As investigações iniciaram há três meses e apontam para uma rede articulada de interlocutores que já aliciaram mais de 6 mil pessoas em mais de 20 anos, prometendo uma viagem em busca do sonho americano de vida. O destino é os Estados Unidos da América, mas até ultrapassar a fronteira, pelo México, a farsa se revela e o pesadelo começa, sair com vida de toda a teia arquitetada pela quadrilha se torna uma vitória e o retorno para casa passa a ser o principal objetivo.

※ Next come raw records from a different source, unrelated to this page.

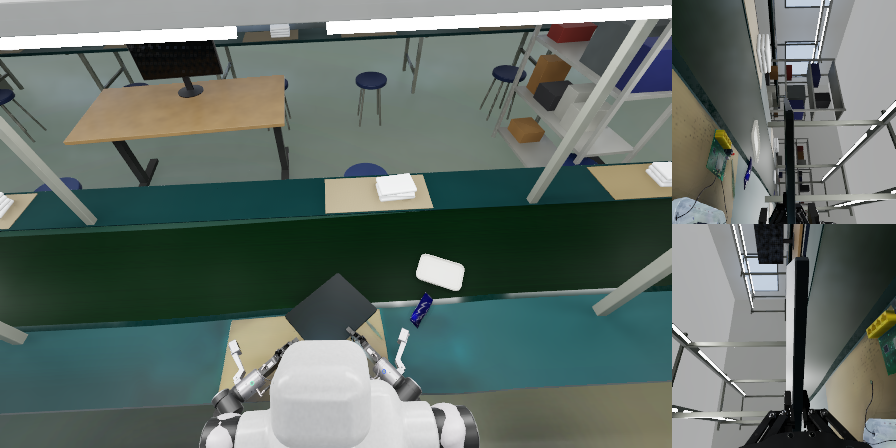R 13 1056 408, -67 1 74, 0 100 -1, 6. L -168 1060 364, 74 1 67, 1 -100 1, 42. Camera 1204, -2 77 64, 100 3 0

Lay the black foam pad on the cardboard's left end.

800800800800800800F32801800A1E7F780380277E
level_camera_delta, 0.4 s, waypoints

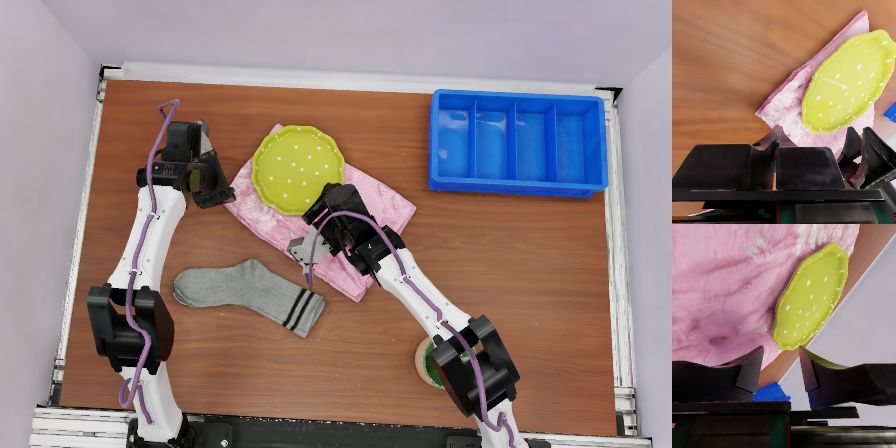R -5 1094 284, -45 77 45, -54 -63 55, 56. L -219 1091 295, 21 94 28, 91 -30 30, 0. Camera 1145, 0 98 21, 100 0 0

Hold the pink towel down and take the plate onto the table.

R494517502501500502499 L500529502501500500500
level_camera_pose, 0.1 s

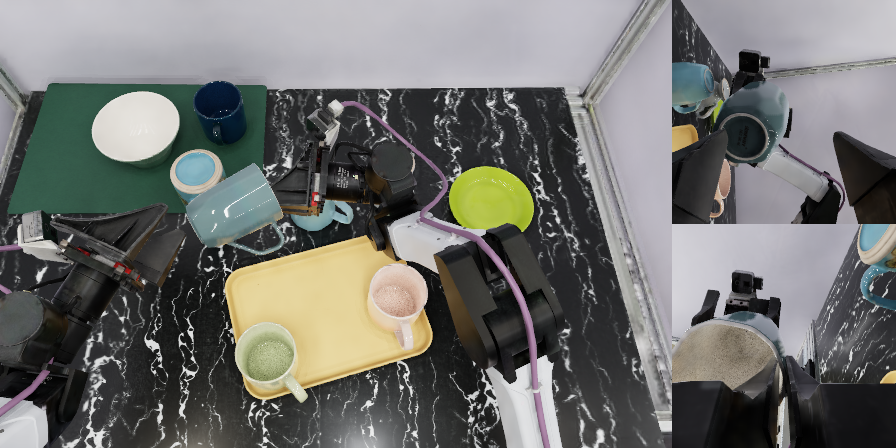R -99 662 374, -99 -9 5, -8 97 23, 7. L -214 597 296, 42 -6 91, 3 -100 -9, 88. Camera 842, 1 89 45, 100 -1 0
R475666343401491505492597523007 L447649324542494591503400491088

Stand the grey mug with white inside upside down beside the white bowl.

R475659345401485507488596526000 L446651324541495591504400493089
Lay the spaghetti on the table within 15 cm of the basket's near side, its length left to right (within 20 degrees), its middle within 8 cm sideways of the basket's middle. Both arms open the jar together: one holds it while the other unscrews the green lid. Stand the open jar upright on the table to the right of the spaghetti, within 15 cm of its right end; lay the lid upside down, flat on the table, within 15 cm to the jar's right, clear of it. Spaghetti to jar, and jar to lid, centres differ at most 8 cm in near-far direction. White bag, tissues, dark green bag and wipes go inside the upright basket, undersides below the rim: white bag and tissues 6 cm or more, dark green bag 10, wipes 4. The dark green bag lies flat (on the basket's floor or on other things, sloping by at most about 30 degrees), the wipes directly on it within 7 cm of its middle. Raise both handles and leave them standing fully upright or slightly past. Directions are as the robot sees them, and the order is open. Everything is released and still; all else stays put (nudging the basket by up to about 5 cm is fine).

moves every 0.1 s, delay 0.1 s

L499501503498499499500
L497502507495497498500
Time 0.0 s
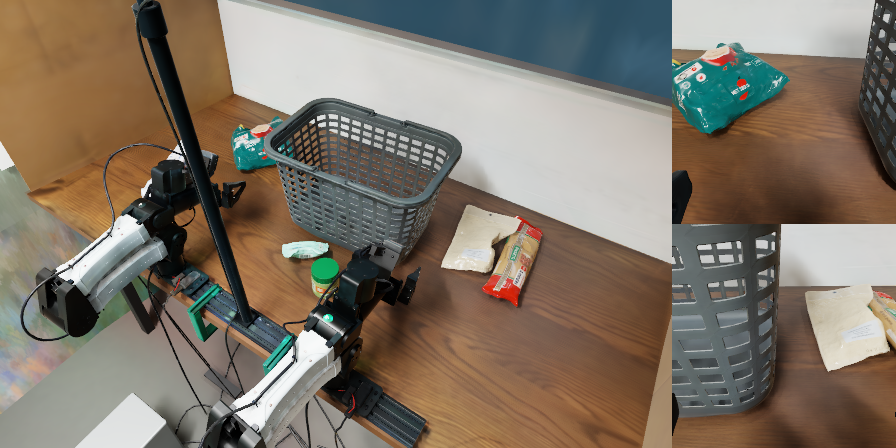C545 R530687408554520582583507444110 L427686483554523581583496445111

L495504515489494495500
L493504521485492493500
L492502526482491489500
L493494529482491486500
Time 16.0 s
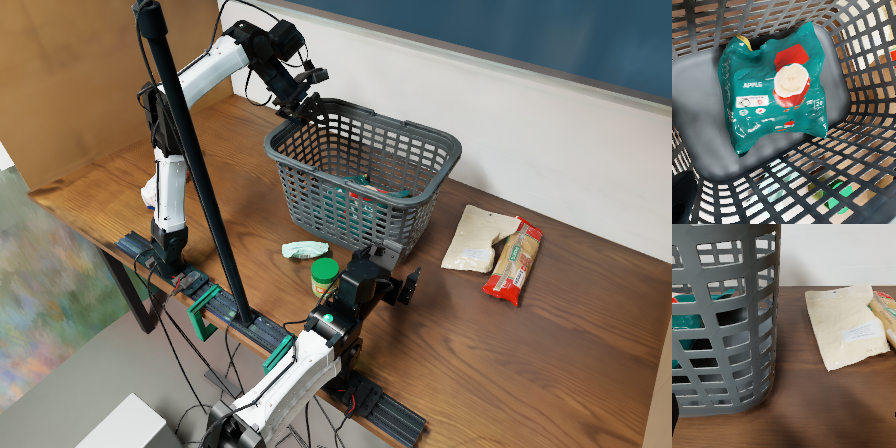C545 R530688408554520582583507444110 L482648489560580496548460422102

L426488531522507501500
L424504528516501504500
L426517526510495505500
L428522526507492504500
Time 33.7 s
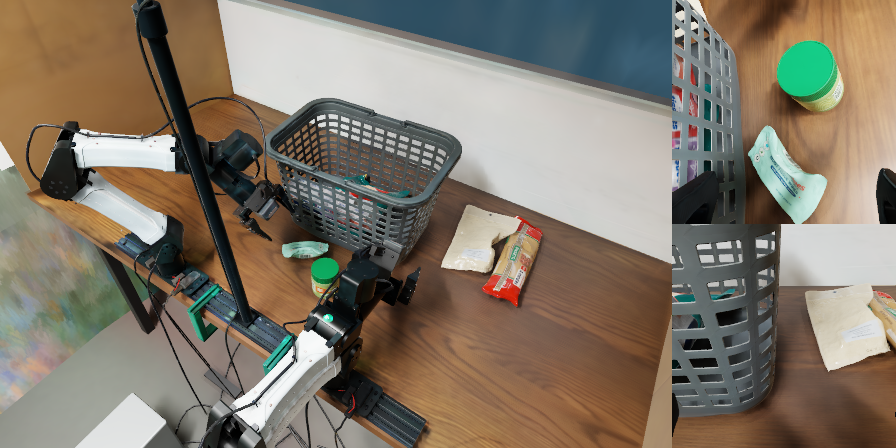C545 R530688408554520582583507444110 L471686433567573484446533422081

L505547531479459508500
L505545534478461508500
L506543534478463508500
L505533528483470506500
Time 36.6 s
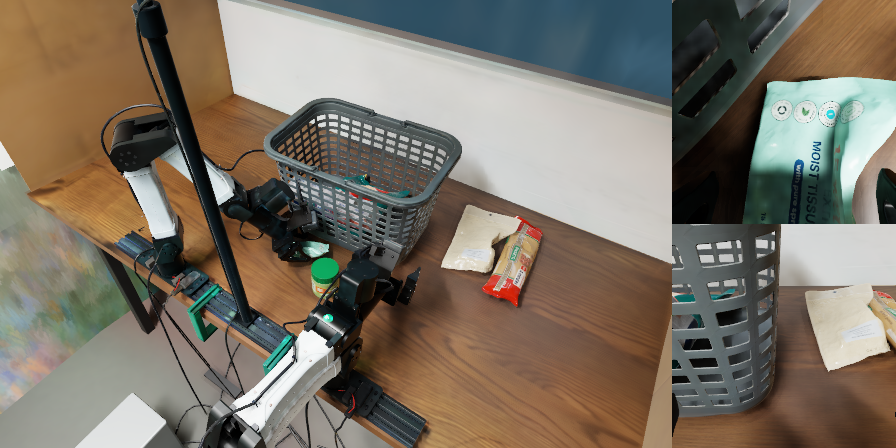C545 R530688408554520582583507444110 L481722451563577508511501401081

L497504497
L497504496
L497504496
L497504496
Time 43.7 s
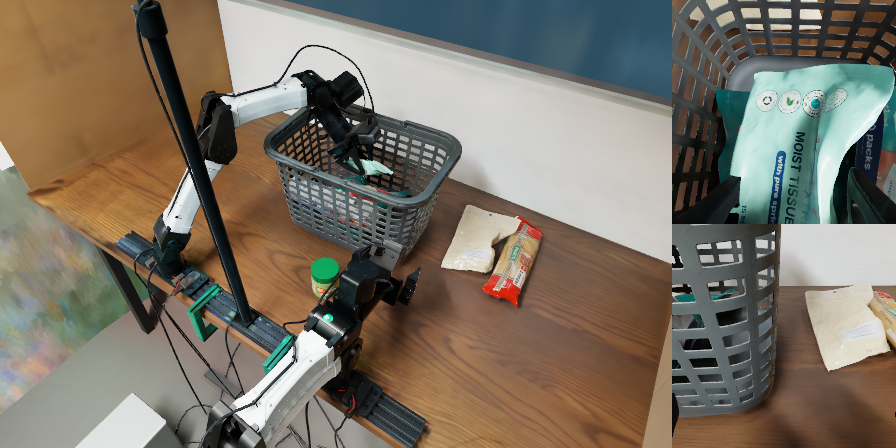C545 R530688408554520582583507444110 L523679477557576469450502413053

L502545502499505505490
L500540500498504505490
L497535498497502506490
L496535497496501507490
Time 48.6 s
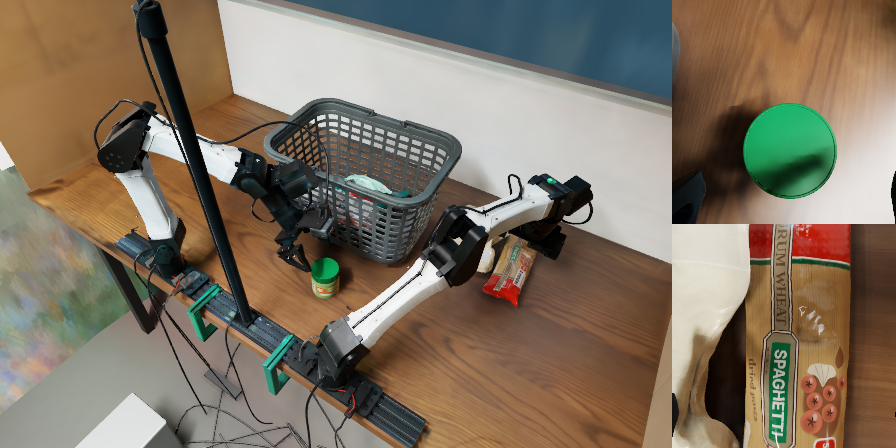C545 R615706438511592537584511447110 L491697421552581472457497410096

Na tarde de ontem, o relator da CPI, deputado Carlos Bordalo (PT), tomou depoimentos de duas pessoas atingidas pela ação do grupo, que age sem nenhum pudor. Em um dos casos, a perda da propriedade em virtude da incapacidade de pagamento das dívidas oriundas do empréstimo levantado com agiotas, que cobravam juros exorbitantes, que variavam entre 08 e 10%, atingiu uma senhora de 72 anos.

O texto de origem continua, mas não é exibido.